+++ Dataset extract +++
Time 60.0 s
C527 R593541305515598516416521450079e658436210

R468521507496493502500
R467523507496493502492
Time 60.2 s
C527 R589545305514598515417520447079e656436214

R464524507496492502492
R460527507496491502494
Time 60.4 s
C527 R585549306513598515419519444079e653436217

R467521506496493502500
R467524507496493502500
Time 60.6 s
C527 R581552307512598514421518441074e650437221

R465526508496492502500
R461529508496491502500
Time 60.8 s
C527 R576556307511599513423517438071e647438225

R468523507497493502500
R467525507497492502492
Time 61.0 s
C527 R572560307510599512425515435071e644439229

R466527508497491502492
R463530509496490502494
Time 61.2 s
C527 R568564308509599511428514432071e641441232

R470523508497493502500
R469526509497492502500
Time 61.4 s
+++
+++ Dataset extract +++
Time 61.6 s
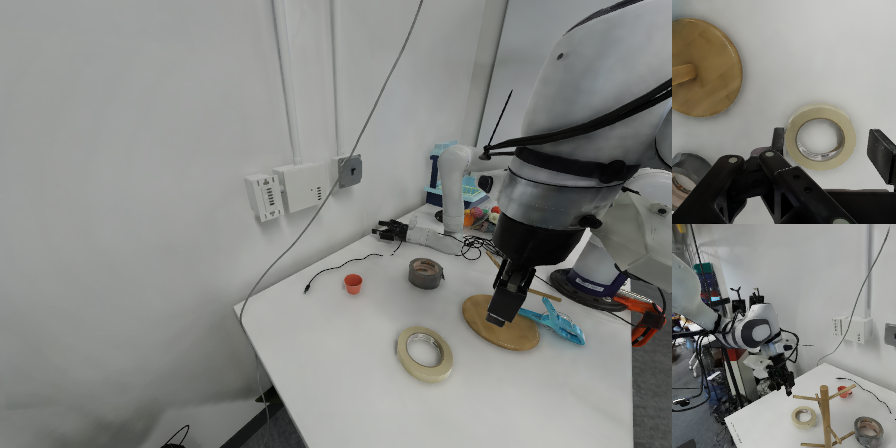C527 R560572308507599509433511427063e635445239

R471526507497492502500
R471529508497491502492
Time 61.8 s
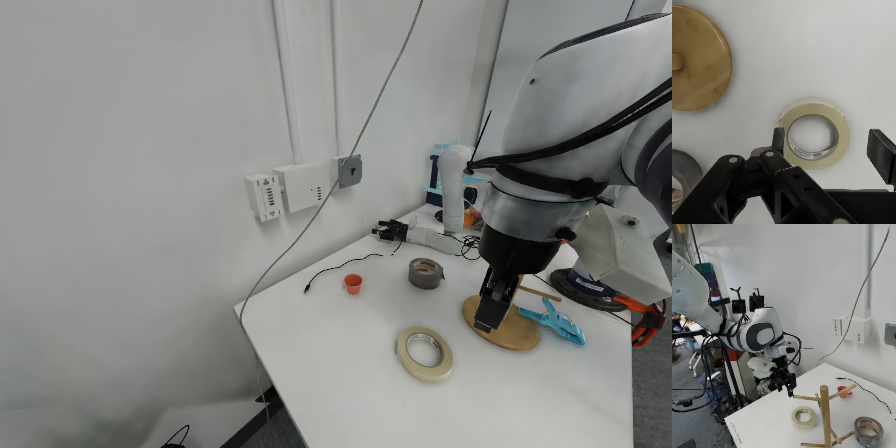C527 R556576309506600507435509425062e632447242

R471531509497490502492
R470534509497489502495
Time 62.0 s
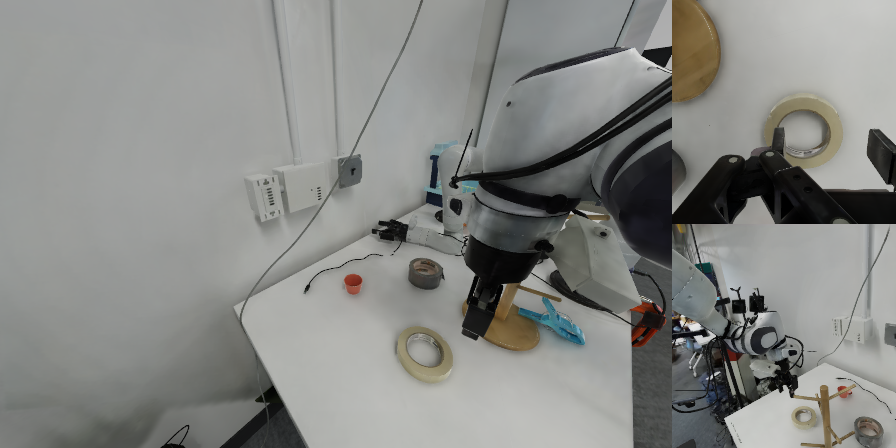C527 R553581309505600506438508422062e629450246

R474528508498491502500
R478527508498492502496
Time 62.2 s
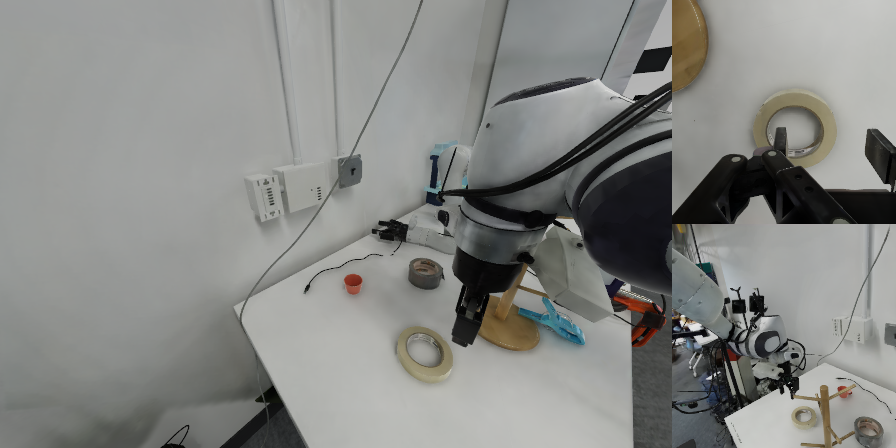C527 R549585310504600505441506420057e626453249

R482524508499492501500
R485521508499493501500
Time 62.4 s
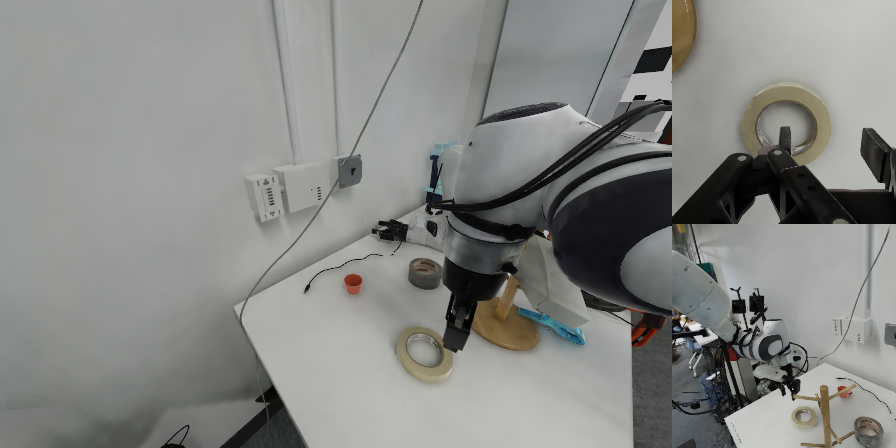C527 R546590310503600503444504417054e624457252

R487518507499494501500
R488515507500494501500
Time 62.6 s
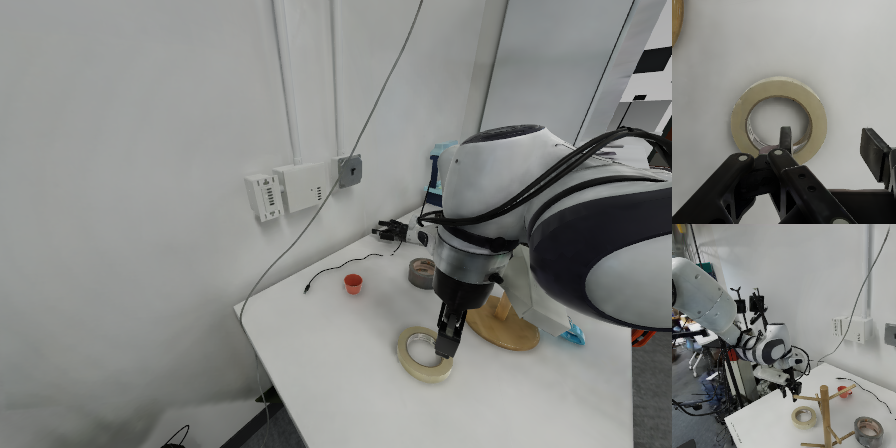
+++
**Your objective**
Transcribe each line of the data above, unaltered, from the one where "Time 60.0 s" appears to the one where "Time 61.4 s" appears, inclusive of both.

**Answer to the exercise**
Time 60.0 s
C527 R593541305515598516416521450079e658436210

R468521507496493502500
R467523507496493502492
Time 60.2 s
C527 R589545305514598515417520447079e656436214

R464524507496492502492
R460527507496491502494
Time 60.4 s
C527 R585549306513598515419519444079e653436217

R467521506496493502500
R467524507496493502500
Time 60.6 s
C527 R581552307512598514421518441074e650437221

R465526508496492502500
R461529508496491502500
Time 60.8 s
C527 R576556307511599513423517438071e647438225

R468523507497493502500
R467525507497492502492
Time 61.0 s
C527 R572560307510599512425515435071e644439229

R466527508497491502492
R463530509496490502494
Time 61.2 s
C527 R568564308509599511428514432071e641441232

R470523508497493502500
R469526509497492502500
Time 61.4 s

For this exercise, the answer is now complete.